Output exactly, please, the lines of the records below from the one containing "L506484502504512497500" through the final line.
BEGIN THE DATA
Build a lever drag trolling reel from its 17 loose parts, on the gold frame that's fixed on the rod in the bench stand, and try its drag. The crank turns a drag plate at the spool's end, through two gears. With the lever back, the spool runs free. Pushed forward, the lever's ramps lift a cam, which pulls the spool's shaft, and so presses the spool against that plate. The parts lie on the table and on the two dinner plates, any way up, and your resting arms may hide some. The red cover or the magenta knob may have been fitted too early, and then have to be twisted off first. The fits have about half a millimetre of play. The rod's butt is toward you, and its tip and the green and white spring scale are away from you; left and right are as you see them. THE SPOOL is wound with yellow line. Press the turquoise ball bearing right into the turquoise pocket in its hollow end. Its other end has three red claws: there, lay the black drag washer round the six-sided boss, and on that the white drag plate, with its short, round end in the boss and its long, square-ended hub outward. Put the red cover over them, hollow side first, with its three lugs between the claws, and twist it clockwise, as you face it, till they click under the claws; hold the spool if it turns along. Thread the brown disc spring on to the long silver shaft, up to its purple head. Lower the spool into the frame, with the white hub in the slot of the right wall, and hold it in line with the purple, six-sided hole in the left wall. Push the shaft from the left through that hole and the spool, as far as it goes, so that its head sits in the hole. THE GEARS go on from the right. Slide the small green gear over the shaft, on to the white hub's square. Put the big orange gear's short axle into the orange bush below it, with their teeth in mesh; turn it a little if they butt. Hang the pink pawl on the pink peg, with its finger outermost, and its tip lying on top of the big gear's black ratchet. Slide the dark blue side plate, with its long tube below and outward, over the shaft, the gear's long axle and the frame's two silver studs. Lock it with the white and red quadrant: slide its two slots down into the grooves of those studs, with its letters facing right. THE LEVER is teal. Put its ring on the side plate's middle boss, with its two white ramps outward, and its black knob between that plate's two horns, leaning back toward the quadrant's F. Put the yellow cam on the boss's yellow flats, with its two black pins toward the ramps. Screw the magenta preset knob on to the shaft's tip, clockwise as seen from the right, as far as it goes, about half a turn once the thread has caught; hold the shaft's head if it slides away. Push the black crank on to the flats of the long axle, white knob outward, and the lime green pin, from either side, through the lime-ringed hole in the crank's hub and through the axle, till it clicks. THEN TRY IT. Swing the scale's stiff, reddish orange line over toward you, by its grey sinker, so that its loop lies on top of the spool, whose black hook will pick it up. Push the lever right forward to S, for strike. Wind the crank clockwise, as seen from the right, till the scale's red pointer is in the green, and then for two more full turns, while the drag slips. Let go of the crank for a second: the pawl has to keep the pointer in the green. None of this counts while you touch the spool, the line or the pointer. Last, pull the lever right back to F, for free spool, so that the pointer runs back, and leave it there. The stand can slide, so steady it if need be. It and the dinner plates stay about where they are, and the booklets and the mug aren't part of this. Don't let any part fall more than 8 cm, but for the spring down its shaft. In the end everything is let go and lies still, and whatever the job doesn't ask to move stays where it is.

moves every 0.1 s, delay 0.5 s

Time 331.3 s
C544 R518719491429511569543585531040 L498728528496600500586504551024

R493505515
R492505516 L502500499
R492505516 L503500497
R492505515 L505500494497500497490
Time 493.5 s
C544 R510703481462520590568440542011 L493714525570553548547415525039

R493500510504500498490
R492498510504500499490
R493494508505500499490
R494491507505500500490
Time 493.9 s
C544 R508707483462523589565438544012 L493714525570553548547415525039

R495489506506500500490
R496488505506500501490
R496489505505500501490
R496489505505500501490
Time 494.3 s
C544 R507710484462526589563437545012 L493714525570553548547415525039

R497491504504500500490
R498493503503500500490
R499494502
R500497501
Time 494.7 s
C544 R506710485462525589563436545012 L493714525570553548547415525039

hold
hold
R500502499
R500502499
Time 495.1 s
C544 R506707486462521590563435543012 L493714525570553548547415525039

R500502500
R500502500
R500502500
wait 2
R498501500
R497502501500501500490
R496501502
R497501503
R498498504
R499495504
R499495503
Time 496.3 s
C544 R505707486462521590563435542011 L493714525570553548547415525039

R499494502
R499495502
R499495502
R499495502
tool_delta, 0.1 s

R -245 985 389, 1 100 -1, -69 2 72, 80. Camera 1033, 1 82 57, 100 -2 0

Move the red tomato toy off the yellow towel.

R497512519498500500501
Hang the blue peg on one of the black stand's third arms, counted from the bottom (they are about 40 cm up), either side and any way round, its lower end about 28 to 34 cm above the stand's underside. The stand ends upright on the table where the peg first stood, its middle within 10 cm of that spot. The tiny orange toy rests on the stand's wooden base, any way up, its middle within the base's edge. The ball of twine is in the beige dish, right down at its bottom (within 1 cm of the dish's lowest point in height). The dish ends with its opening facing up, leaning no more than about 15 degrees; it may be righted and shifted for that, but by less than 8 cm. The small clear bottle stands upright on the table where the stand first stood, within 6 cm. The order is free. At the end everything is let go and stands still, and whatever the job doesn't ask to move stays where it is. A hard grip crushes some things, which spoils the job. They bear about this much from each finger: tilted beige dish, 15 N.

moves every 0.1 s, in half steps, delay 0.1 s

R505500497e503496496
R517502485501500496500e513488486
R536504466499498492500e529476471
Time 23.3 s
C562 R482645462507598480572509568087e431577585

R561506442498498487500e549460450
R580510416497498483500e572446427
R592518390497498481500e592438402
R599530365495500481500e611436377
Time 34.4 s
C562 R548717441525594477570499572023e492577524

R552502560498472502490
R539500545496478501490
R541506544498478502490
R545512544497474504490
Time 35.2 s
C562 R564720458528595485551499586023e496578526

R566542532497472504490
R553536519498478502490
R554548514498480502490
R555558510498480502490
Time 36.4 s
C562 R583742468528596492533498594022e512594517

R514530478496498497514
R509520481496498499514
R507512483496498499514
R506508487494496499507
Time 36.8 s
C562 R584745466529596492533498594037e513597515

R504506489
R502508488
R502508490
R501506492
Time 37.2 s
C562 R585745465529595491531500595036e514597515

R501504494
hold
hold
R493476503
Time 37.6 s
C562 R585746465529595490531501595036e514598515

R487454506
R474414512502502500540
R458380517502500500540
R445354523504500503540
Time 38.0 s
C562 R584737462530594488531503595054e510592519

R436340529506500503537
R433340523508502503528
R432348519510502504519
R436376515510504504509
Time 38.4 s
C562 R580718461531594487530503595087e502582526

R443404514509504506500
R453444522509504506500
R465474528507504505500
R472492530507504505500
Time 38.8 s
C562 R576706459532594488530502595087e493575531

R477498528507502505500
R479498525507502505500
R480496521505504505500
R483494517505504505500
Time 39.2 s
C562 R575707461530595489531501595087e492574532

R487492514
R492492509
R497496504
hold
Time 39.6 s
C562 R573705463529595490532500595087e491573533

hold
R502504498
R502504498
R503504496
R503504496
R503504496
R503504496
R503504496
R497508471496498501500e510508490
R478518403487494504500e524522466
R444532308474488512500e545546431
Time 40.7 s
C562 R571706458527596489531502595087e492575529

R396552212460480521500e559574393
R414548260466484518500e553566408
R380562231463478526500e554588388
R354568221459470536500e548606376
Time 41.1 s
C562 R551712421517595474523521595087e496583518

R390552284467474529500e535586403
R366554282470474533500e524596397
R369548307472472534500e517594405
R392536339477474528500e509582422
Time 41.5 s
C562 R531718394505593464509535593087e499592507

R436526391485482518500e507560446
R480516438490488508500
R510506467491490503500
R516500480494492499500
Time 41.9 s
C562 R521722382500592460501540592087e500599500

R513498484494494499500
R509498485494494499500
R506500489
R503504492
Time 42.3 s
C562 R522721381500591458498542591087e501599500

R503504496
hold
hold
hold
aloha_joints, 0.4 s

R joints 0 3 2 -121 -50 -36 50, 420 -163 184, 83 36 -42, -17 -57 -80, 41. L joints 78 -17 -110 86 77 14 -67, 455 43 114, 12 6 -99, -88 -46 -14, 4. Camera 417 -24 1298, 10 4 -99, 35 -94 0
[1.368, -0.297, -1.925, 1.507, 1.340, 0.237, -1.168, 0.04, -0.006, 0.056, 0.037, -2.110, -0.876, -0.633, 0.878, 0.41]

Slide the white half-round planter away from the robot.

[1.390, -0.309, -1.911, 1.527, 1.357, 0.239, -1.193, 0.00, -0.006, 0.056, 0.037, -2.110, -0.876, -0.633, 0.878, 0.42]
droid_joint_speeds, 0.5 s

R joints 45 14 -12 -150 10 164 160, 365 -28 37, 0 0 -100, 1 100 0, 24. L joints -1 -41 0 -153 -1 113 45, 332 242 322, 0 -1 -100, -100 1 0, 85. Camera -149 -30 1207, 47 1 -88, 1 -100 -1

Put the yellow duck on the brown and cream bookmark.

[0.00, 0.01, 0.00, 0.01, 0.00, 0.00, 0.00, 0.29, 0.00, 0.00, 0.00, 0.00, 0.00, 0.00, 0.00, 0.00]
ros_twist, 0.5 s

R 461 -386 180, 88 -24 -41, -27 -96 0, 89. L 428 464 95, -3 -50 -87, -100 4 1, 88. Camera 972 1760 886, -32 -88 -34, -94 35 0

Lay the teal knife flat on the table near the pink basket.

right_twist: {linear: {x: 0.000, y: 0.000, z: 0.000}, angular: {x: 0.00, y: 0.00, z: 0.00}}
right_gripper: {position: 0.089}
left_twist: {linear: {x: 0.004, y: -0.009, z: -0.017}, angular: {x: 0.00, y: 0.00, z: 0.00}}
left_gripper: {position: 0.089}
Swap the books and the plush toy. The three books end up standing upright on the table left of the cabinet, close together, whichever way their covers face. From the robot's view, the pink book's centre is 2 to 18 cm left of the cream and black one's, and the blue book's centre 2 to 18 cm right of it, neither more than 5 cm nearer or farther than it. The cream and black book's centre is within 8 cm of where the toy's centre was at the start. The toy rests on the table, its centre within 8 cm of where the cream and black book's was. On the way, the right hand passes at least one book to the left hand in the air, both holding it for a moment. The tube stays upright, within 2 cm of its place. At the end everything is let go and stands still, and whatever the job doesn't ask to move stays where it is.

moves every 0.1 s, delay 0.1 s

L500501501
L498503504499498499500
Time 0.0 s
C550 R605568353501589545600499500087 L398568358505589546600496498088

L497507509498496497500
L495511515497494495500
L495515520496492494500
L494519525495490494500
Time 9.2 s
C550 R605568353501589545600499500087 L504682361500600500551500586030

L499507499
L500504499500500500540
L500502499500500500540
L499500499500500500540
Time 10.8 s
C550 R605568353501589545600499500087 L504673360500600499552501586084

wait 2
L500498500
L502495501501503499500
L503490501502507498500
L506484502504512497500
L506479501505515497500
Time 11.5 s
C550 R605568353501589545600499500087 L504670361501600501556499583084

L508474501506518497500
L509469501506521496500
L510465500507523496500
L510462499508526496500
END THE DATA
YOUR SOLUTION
L506484502504512497500
L506479501505515497500
Time 11.5 s
C550 R605568353501589545600499500087 L504670361501600501556499583084

L508474501506518497500
L509469501506521496500
L510465500507523496500
L510462499508526496500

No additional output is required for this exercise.